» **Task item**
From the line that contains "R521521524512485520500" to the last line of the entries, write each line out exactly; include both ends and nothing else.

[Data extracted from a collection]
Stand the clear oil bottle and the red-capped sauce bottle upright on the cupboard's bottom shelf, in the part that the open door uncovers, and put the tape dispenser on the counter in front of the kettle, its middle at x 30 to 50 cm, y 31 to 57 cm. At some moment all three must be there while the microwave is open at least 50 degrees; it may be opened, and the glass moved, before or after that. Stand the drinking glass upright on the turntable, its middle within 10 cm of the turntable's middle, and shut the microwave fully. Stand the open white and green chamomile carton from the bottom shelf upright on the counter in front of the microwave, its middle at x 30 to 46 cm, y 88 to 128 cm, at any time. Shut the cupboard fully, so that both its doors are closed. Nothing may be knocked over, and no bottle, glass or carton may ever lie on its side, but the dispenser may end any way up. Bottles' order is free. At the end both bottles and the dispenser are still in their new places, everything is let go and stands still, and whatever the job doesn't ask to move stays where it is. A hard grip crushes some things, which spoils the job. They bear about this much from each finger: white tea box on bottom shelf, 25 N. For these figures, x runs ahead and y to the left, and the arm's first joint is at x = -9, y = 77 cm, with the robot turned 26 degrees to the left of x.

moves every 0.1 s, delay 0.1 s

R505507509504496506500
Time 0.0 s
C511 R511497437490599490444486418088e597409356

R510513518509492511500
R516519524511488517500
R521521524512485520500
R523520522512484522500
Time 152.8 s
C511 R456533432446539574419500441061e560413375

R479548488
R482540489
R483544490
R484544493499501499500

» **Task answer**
R521521524512485520500
R523520522512484522500
Time 152.8 s
C511 R456533432446539574419500441061e560413375

R479548488
R482540489
R483544490
R484544493499501499500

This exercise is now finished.